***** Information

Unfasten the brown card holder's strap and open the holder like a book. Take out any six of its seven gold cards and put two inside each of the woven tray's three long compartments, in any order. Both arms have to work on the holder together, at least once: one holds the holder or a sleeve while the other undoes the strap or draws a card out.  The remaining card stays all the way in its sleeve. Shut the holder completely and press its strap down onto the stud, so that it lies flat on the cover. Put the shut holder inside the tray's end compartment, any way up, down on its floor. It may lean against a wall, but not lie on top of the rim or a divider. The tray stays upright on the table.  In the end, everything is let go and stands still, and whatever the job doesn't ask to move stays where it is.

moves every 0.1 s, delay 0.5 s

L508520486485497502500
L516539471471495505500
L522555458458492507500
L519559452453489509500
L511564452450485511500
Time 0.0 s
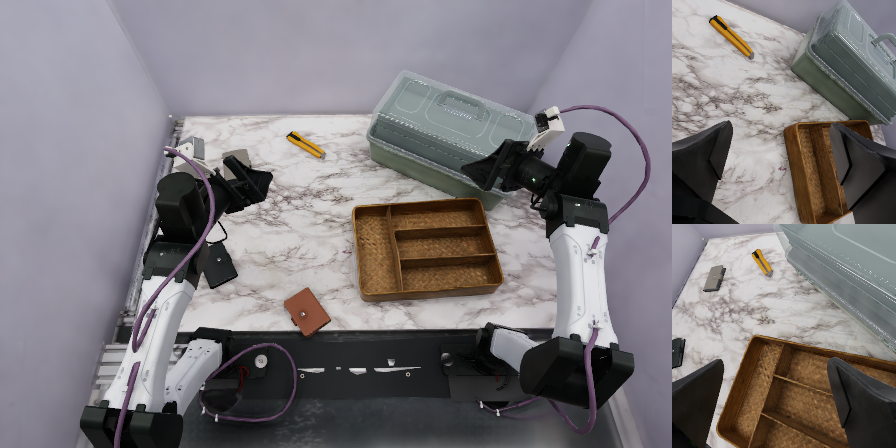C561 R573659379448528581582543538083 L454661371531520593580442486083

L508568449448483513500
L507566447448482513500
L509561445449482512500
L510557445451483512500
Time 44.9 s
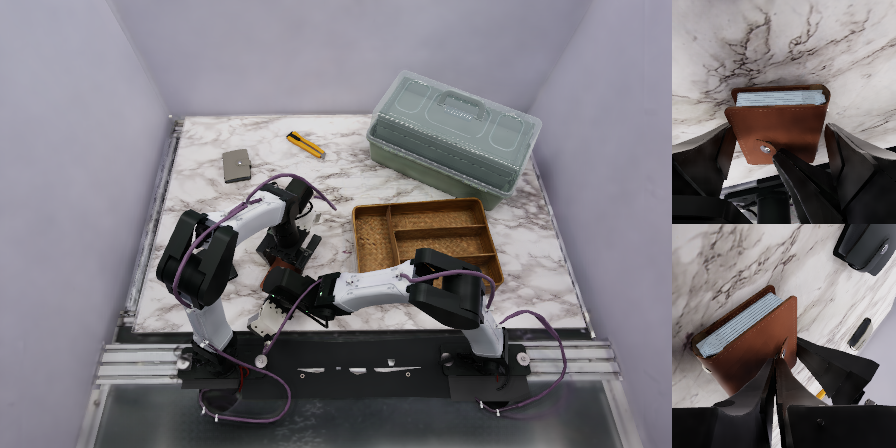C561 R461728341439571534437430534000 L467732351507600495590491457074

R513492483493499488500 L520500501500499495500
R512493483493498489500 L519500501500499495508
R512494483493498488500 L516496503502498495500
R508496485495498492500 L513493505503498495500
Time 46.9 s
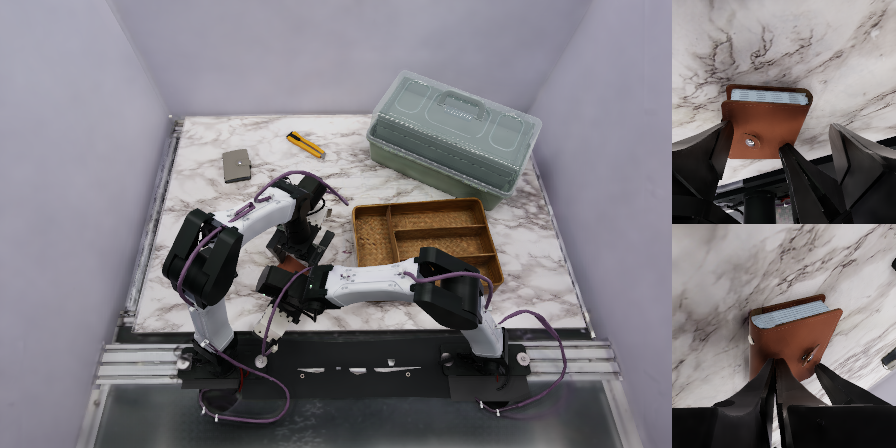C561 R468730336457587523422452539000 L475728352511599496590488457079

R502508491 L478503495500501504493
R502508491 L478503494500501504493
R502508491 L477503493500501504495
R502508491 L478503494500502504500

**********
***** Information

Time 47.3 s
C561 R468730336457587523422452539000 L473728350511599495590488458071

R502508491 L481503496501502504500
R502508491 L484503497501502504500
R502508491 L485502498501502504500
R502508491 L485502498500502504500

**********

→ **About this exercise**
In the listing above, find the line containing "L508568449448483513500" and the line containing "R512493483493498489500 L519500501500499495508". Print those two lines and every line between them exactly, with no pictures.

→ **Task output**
L508568449448483513500
L507566447448482513500
L509561445449482512500
L510557445451483512500
Time 44.9 s
C561 R461728341439571534437430534000 L467732351507600495590491457074

R513492483493499488500 L520500501500499495500
R512493483493498489500 L519500501500499495508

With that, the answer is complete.